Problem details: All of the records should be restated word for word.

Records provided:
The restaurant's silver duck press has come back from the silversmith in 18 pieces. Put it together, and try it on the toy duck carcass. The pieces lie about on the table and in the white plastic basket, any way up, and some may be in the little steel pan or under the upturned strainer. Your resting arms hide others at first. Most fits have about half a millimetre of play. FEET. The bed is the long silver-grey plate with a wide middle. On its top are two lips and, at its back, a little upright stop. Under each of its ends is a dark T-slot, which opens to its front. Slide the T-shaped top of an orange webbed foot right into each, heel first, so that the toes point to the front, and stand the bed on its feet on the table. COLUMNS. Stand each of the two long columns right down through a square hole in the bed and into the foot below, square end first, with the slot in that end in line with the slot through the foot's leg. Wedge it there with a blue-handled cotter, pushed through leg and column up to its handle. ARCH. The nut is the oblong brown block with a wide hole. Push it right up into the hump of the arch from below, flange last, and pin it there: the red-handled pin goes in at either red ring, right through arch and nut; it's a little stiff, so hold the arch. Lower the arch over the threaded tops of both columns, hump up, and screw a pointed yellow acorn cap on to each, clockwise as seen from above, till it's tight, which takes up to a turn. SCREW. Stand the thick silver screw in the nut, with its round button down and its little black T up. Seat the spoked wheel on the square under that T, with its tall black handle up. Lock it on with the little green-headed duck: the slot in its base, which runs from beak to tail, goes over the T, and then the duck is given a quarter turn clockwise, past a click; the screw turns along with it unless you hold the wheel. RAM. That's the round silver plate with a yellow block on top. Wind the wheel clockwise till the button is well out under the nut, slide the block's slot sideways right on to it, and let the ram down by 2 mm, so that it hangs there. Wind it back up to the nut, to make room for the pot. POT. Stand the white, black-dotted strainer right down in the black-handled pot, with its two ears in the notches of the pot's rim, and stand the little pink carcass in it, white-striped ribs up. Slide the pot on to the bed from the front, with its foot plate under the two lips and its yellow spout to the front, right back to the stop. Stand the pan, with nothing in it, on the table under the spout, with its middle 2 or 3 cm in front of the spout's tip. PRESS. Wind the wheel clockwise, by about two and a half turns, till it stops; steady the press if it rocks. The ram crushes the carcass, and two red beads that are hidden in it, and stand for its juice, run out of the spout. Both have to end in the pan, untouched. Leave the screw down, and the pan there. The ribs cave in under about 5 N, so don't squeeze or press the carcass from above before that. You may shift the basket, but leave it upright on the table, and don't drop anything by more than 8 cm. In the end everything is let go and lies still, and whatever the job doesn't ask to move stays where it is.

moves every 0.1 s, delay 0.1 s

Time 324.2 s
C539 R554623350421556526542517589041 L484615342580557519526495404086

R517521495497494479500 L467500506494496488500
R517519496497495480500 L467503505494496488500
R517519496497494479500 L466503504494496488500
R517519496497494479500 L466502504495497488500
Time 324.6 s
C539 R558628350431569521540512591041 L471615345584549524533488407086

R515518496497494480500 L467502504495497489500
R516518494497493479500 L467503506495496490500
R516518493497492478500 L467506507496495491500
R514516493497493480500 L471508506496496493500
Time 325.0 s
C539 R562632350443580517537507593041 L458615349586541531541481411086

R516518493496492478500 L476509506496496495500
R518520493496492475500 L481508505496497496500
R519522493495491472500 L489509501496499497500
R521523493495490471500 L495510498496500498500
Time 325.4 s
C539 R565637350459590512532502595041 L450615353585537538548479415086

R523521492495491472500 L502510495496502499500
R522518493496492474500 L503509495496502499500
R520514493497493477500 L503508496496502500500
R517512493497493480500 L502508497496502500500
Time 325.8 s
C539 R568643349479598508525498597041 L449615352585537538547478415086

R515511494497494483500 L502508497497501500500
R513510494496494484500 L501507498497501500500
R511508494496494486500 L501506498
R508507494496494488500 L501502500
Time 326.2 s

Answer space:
The restaurant's silver duck press has come back from the silversmith in 18 pieces. Put it together, and try it on the toy duck carcass. The pieces lie about on the table and in the white plastic basket, any way up, and some may be in the little steel pan or under the upturned strainer. Your resting arms hide others at first. Most fits have about half a millimetre of play. FEET. The bed is the long silver-grey plate with a wide middle. On its top are two lips and, at its back, a little upright stop. Under each of its ends is a dark T-slot, which opens to its front. Slide the T-shaped top of an orange webbed foot right into each, heel first, so that the toes point to the front, and stand the bed on its feet on the table. COLUMNS. Stand each of the two long columns right down through a square hole in the bed and into the foot below, square end first, with the slot in that end in line with the slot through the foot's leg. Wedge it there with a blue-handled cotter, pushed through leg and column up to its handle. ARCH. The nut is the oblong brown block with a wide hole. Push it right up into the hump of the arch from below, flange last, and pin it there: the red-handled pin goes in at either red ring, right through arch and nut; it's a little stiff, so hold the arch. Lower the arch over the threaded tops of both columns, hump up, and screw a pointed yellow acorn cap on to each, clockwise as seen from above, till it's tight, which takes up to a turn. SCREW. Stand the thick silver screw in the nut, with its round button down and its little black T up. Seat the spoked wheel on the square under that T, with its tall black handle up. Lock it on with the little green-headed duck: the slot in its base, which runs from beak to tail, goes over the T, and then the duck is given a quarter turn clockwise, past a click; the screw turns along with it unless you hold the wheel. RAM. That's the round silver plate with a yellow block on top. Wind the wheel clockwise till the button is well out under the nut, slide the block's slot sideways right on to it, and let the ram down by 2 mm, so that it hangs there. Wind it back up to the nut, to make room for the pot. POT. Stand the white, black-dotted strainer right down in the black-handled pot, with its two ears in the notches of the pot's rim, and stand the little pink carcass in it, white-striped ribs up. Slide the pot on to the bed from the front, with its foot plate under the two lips and its yellow spout to the front, right back to the stop. Stand the pan, with nothing in it, on the table under the spout, with its middle 2 or 3 cm in front of the spout's tip. PRESS. Wind the wheel clockwise, by about two and a half turns, till it stops; steady the press if it rocks. The ram crushes the carcass, and two red beads that are hidden in it, and stand for its juice, run out of the spout. Both have to end in the pan, untouched. Leave the screw down, and the pan there. The ribs cave in under about 5 N, so don't squeeze or press the carcass from above before that. You may shift the basket, but leave it upright on the table, and don't drop anything by more than 8 cm. In the end everything is let go and lies still, and whatever the job doesn't ask to move stays where it is.

moves every 0.1 s, delay 0.1 s

Time 324.2 s
C539 R554623350421556526542517589041 L484615342580557519526495404086

R517521495497494479500 L467500506494496488500
R517519496497495480500 L467503505494496488500
R517519496497494479500 L466503504494496488500
R517519496497494479500 L466502504495497488500
Time 324.6 s
C539 R558628350431569521540512591041 L471615345584549524533488407086

R515518496497494480500 L467502504495497489500
R516518494497493479500 L467503506495496490500
R516518493497492478500 L467506507496495491500
R514516493497493480500 L471508506496496493500
Time 325.0 s
C539 R562632350443580517537507593041 L458615349586541531541481411086

R516518493496492478500 L476509506496496495500
R518520493496492475500 L481508505496497496500
R519522493495491472500 L489509501496499497500
R521523493495490471500 L495510498496500498500
Time 325.4 s
C539 R565637350459590512532502595041 L450615353585537538548479415086

R523521492495491472500 L502510495496502499500
R522518493496492474500 L503509495496502499500
R520514493497493477500 L503508496496502500500
R517512493497493480500 L502508497496502500500
Time 325.8 s
C539 R568643349479598508525498597041 L449615352585537538547478415086

R515511494497494483500 L502508497497501500500
R513510494496494484500 L501507498497501500500
R511508494496494486500 L501506498
R508507494496494488500 L501502500
Time 326.2 s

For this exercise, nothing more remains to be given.